O secretário Costa diz que a ideia do governo é manter a redução de custos para investir em outras áreas do sistema. “A pedido do governador João Doria, reduzimos as diretorias regionais de 11 para 8, encerramos parcerias com ONGs e reduzimos também o número de servidores, com programas de demissão incentivadas. Tínhamos 11,5 mil servidores para 10,5 mil jovens internados. Hoje não precisamos mais desse volume. Já baixamos em mil servidores e temos um novo programa de demissões incentivadas para mais mil, para chegar a 9,5 mil funcionários.”

Segundo a fundação, todos os adolescentes atendidos nos locais desativados foram transferidos para outros centros socioeducativos mais próximos de sua casa.
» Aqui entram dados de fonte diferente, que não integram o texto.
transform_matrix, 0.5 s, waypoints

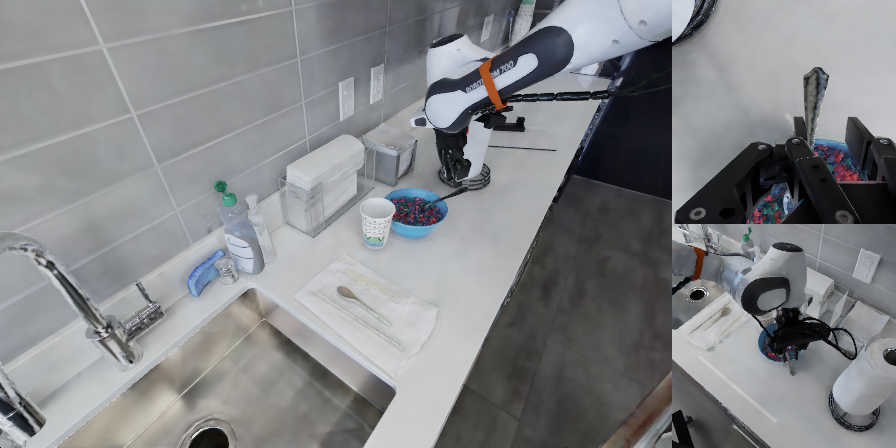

A instituição diz que não haverá prejuízo aos servidores e afirma que a maior parte foi realocada em centros preferencialmente próximos às suas residências, de acordo com processo de escolha, possibilitando a todos a manifestação de seu interesse.

Ariel de Castro Alves lembra que a lei prevê que o adolescente deve ficar internado perto de onde vive a família. Para ele, a transferência de unidades pode dificultar a ressocialização. “Tememos que a diminuição seja temporária, em razão da pandemia, mas que, depois, a fundação precise reabrir as unidades”, diz. “Se ela se desfizer dos imóveis, terá dificuldade de reabertura e podemos ter a volta da superlotação de algumas unidades.”

Uma das novas ações no setor é o programa Minha Oportunidade, da ONG Rede Cidadã, com foco em preparar internos para o mercado de trabalho. “Temos cerca de 800 adolescentes sendo capacitados, em 90 turmas”, detalha Fernando Alves, fundador e diretor executivo da Rede Cidadã, que começou a atuar na Fundação Casa no último dia 24.

O programa envolve 244 profissionais treinados pela Rede Cidadã, entre analistas de desenvolvimento humano, psicólogos, assistentes sociais, para aplicar a metodologia socioemocional criada pela Rede. Até agora, 142 profissionais atuam diretamente na capacitação e 41, no acompanhamento.

O programa adotado em São Paulo já atende adolescentes de Minas há quatro anos, e foi usado no Ceará, de acordo com o dirigente da Rede Cidadã. Segundo o secretário de Justiça, a Rede Cidadã foi escolhida para o trabalho entre seis propostas. A ONG vai operar por 22 meses. O investimento do Estado é de cerca de R$ 25 milhões para a organização estudar quais empresas podem atender os egressos em parceria com a fundação.

A psicóloga Elaine Straub da Rocha, que trabalha com adolescentes em Sorocaba, encaminhou denúncia ao Ministério Público em que alega tentativa de “terceirização” das atividades da fundação, o que o órgão estadual nega. O documento afirma que os servidores sofrem com os impactos de transferências de locais de trabalho. Elaine critica ainda o custo-benefício dos convênios contratados. As informações são do jornal O Estado de S. Paulo.